Sensor 150 is an inertial measurement unit which reports to software 130 via computer 120 changes in x, y, and z acceleration and rotational acceleration about all three axes. Sensor 160 comprises odometry information obtained directly from vehicle 110, such as over an industry-standard CAN interface. This information preferably comprises wheel revolution speeds for each wheel and steering angle. These data are sent to software 130 via computer 120. Sensor 170 is a Global Positioning System receiver that obtains position estimates in global coordinates based on data from multiple geosynchronous satellites. These data are sent to software 130 via computer 120. In one embodiment, sensors 150, 160, and 170 are integrated via commercial off-the-shelf software so as to increase the overall reliability and accuracy of the vehicle position estimation. In another embodiment, the data from these sensors are treated separately until they are integrated directly into the software 130. Sensors 180 preferably comprise one or more LIDAR measurement systems which return distance and intensity or reflectivity data at a high data rate. In one embodiment, three sensors 180 are mounted on vehicle 110, one positioned on the left side facing left, one positioned on the right side facing right, and one positioned on the rear side facing rear. The data from the LIDAR sensors 180 is also sent to the software 130 via computer 120.
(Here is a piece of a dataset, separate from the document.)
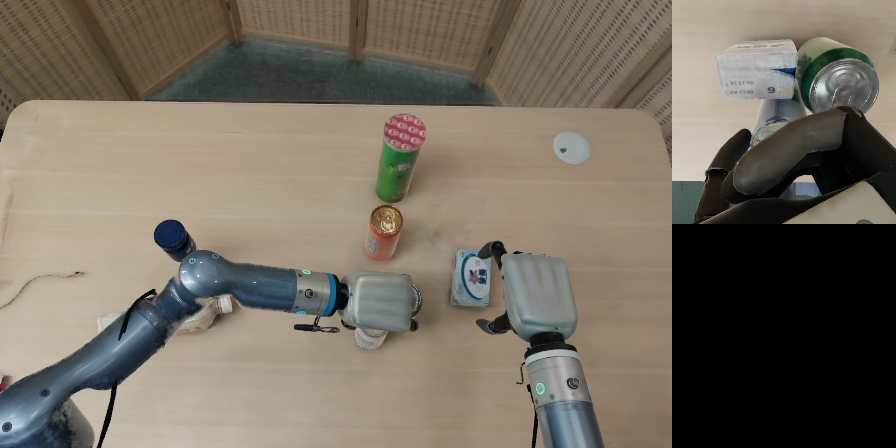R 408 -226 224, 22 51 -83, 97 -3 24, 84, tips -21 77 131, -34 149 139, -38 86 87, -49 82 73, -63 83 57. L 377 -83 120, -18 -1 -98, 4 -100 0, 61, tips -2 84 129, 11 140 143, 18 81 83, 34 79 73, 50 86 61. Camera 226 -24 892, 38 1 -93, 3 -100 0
In the preferred embodiment of the invention, system 100 and system 200 perform mapping of a segment of the environment, creating map 201 of this segment. At a later time, system 300 drives through this segment of the environment and uses software 330, sensors 350-380, and map 201 to continuously output estimates of the location of vehicle 310.
Software 130 logs data from sensors 150-180 to the hard disk drive 190 of computer 120 as the vehicle travels through the section of the environment to be mapped. These data are recorded at various rates. For example, the GPS 170, IMU 150, and odometry 160 data may be recorded at 200 Hz while the LIDAR data 180 may be recorded at 75 Hz. These data are stored in a computer log file 198.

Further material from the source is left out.